Maribou State’s upcoming album Hallucinating Love – out this Friday – represents a journey through adversity and renewal. Since their rise with Portraits and Kingdom in Colour, Chris Davids and Liam Ivory faced personal and creative struggles while navigating the fallout of relentless touring and the global lockdown. Health challenges—including Chris’s ADHD diagnosis, chronic headaches, and surgery for a rare brain condition, as well as Liam’s severe anxiety—forced the duo to scrap their first attempt at the album and rethink their approach. From what I’ve heard of it so far, it’s going to be worth the wait.
For reasons too long to go into I have a massive emotional connection to Maribou State’s music, and Holly Walker’s voice especially makes me cry pretty much every time I hear it. So yes, I’m very much looking forward to this one.
Anna B Savage’s third album, You and i are Earth, is deeply tied to her relationship with Ireland—both as a place and as a new home. It’s an album about healing and curiosity, framed as “a love letter to a man and to Ireland.” Her extraordinary voice is the centrepiece, moving effortlessly between raw power and delicate vulnerability, making every moment feel intimate and unguarded. Following A Common Turn and in|FLUX, this record feels both personal and open-ended, blending tenderness with a grounded, tactile quality.
Shura is back, and it feels like a long time coming. Her new album, the amazingly titled I Got Too Sad For My Friends, lands May 30 and she’s just dropped the first single, Recognise, which kicks off with dreamy, otherworldly synths and hushed, almost ghostly vocals before bursting into this messy, beautiful chaos of drums. Shura says it’s about coming out of a dark period and learning to find peace in the little things and quotes Arthur Russell as saying “being sad is not a crime”, which feels apt.

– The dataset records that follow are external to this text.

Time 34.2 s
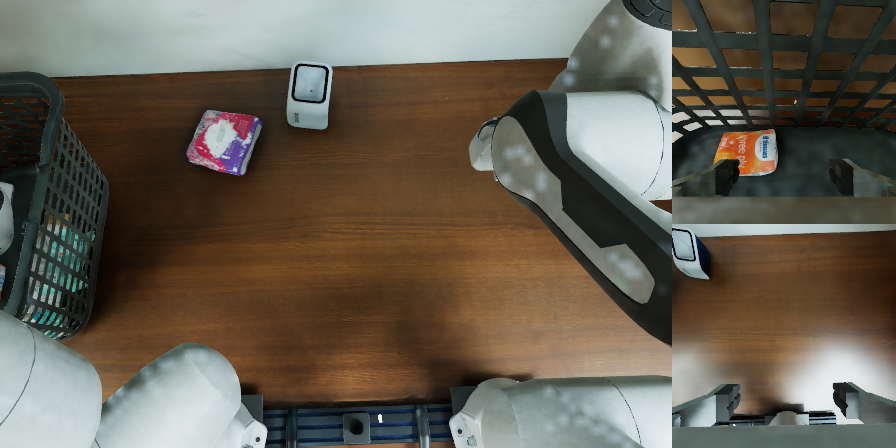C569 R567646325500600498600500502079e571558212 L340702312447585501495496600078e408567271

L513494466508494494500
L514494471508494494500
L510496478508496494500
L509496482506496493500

https://shura.bandcamp.com/album/i-got-too-sad-for-my-friends
Ok yes, this record is 46 years old. But I only fairly recently discovered it was the main sample for my favourite Mylo track, Need You Tonite, and I’ve become increasingly obsessed. So that’s a song from the 70s and a Scottish producer who has barely made anything for two decades featured on this new music blog. But it’s great, so I don’t feel bad about it.
Here’s another one I missed from last year, taken from American singer, songwriter and producer Bilal’s sixth studio album Adjust Brightness: a heady blend of soul, jazz and funk through an electronic lens. Full of life and warmth, there’s also a menacing undercurrent to The Story that adds to its allure.

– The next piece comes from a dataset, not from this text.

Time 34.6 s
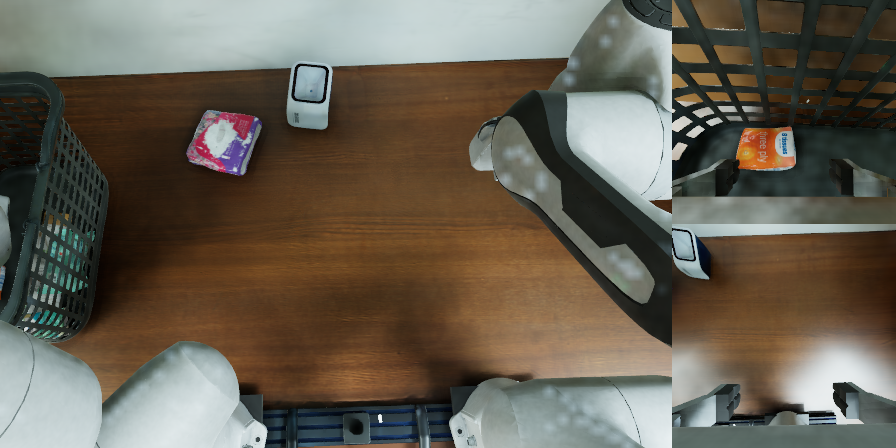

Stroom favorites Voice Actor team up with Squu for their second album, Lust (1), blending ambient dance, electro-dub, and trip-hop into 14 hypnotic tracks. Following previous LPs Fake Sleep and the mammoth Sent From My Telephone which spanned a frankly ridiculous 3+ hours, this release feels somehow sharper yet simultaneously dreamy, with soft textures, shimmering vocals, and hazy lyrics that float effortlessly, with the ambient dancehall vibe of dYn an early highlight.
Brooklyn-based Camille Schmidt’s debut album Nude #9 came out last week, and it’s a real mix of genres that I still haven’t quite formed a concrete opinion about. For lots of its runtime it’s fairly traditional singer-songwriter, indie-folk, but then on tracks like Proton Electron Photon it swerves fairly hard into weirdly disquieting electronica. So a mixed bag, but definitely an interesting one.